12.2. Alternatives to PCA#
(Friday)
PCA benefits and draw backs:
Pros:
- Dimensionality Reduction: PCA effectively reduces the number of features, which is beneficial for models that suffer from the curse of dimensionality. 
- Feature Independence: Principal components are orthogonal (uncorrelated), meaning they capture independent information, simplifying the interpretation of the reduced features. 
- Noise Reduction: PCA can help reduce noise by focusing on the components that explain the most significant variance in the data. 
- Visualization: The reduced-dimensional data can be visualized, aiding in understanding the underlying structure and patterns. 
Cons:
- Loss of Interpretability: Interpretability of the original features may be lost in the transformed space, as principal components are linear combinations of the original features. 
- Assumption of Linearity: PCA assumes that the relationships between variables are linear, which may not be true in all cases. 

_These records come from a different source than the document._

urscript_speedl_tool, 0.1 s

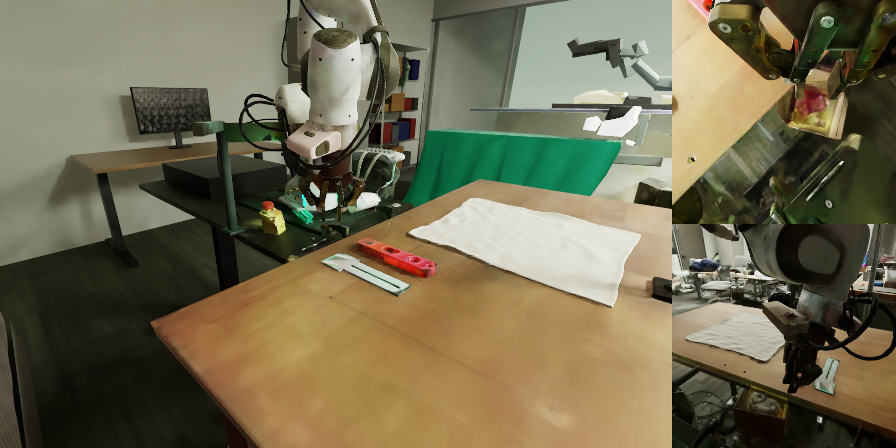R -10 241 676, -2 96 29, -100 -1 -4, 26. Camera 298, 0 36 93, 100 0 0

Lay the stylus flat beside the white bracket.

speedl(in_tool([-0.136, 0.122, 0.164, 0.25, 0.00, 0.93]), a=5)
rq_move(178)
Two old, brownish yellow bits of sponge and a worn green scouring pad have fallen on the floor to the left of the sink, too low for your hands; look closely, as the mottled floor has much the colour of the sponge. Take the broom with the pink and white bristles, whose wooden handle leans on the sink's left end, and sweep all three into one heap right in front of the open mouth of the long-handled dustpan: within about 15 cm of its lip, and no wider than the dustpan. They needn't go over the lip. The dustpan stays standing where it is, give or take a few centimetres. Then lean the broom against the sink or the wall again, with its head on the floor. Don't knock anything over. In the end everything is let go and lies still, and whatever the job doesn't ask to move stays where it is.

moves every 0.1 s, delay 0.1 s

- Sensitive to Scaling: PCA is sensitive to the scale of the features, so standardization is often required. 
- Outliers Impact Results: Outliers can significantly impact the results of PCA, as it focuses on capturing the maximum variance, which may be influenced by extreme values. 
When to Use:
- High-Dimensional Data: PCA is particularly useful when dealing with datasets with a large number of features to mitigate the curse of dimensionality. 

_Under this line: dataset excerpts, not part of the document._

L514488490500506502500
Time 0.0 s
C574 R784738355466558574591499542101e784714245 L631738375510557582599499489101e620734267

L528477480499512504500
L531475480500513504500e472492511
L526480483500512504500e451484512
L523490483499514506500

- Collinear Features: When features are highly correlated, PCA can be effective in capturing the shared information and representing it with fewer components. 

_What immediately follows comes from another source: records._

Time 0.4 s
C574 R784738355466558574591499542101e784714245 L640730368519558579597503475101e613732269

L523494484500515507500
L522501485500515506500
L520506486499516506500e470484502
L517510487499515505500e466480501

- Visualization: PCA is beneficial when visualizing high-dimensional data is challenging. It projects data into a lower-dimensional space that can be easily visualized. 
- Linear Relationships: When the relationships between variables are mostly linear, PCA is a suitable technique. 
- https://elitedatascience.com/dimensionality-reduction-algorithms https://medium.com/nerd-for-tech/dimensionality-reduction-techniques-pca-lca-and-svd-f2a56b097f7c 
- https://medium.com/nerd-for-tech/dimensionality-reduction-techniques-pca-lca-and-svd-f2a56b097f7c 
Note
For science the two main issues of PCA are the lack of propagating uncertainties and the inherent linear assumptions.
12.2.1. Incorporating Uncertainties#
The main issue with PCA in science is that it does not account for uncertainties in the measurements.
- https://iopscience.iop.org/article/10.3847/1538-4357/aaec7e/pdf - SNEMO uses Expectation Maximization Factor Analysis (EMFA) 
 
- https://scikit-learn.org/stable/modules/generated/sklearn.decomposition.FactorAnalysis.html 
12.2.2. Doing nonlinear dimensionality reduction#
Also, PCA is inherently linear. With infinitely many PCA features you can shift a spectral line, or you can do a non-linear dimensionality reduction and represent a spectral line shift by a single parameter.